Candidate Reagan was fond of saying that a government agency has the closest thing to eternal life we’ll ever see in this world. President Reagan proved it. Reagan was elected in 1980 on a platform that called for the elimination of two specific cabinet-level departments created during the Carter years. Yet the Department of Energy went on promoting boondoggles like the Clinch River Breeder Reactor, while the Department of Education went from a mere $14.7 billion budget in 1981 to $21.5 billion in 1989. The latest Bush budget has it slated for $53.1 billion next year. I guess you could say that’s “Reaganesque.”
Reagan’s “railings” against big government and wasteful spending were never more eloquent than on the subject of federal farm programs and their tangled web of subsidies, price supports and production controls. Yet in 1986, Reagan was proud to tell the farmers at the Illinois State Fair: “No area of the budget, including defense, has grown as fast as our support of agriculture.” In one year, he boasted, his administration would spend more on farm support programs “than the total amount the last administration provided in all its four years.”
The number of federal civilian workers grew by more than 200,000 in Reagan’s eight years. The budget went from just under $600 billion to slightly more than $1 trillion. Annual deficits, meanwhile, soared past $200 billion and on toward the $300 billion mark. It is ironic, to say the least, that the man who cheerfully presided for eight years over a near doubling of the federal budget and a tripling of the national debt has become the unquestioned paragon of conservatism in America.

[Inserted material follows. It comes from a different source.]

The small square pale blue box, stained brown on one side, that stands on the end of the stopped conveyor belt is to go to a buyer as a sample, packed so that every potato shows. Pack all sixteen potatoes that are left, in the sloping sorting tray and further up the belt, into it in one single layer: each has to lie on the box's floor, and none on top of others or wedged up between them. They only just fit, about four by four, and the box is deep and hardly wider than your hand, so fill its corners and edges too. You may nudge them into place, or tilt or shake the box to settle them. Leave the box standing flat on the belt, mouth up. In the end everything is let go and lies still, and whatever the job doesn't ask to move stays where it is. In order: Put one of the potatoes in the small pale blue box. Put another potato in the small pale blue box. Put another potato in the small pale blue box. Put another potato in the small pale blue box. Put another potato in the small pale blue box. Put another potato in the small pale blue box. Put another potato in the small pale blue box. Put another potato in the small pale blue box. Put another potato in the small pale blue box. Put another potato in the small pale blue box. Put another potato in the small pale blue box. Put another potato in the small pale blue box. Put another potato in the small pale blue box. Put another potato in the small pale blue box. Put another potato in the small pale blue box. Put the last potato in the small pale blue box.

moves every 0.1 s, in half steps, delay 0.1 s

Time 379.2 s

The real legacy of Ronald Reagan was brought into focus last week by U.S. Sen. Judd Gregg, a Republican on the Appropriations Committee. Gregg had just announced a $7 million appropriation for the widening of Granite Street in Manchester and $13.67 million for the relocation of the federal office in building in Portsmouth. The expenditures are “fiscally responsible,” the state’s senior senator explained, because they fall within the President’s deficit target of $480 billion for next year’s budget.
Imagine that. The “conservative” party in America now defines “fiscally responsible” as anything within $480 billion of a balanced budget. As the old “Gipper” might have said, that’s “close enough for government work.”
Manchester resident Jack Kenny is a freelance writer.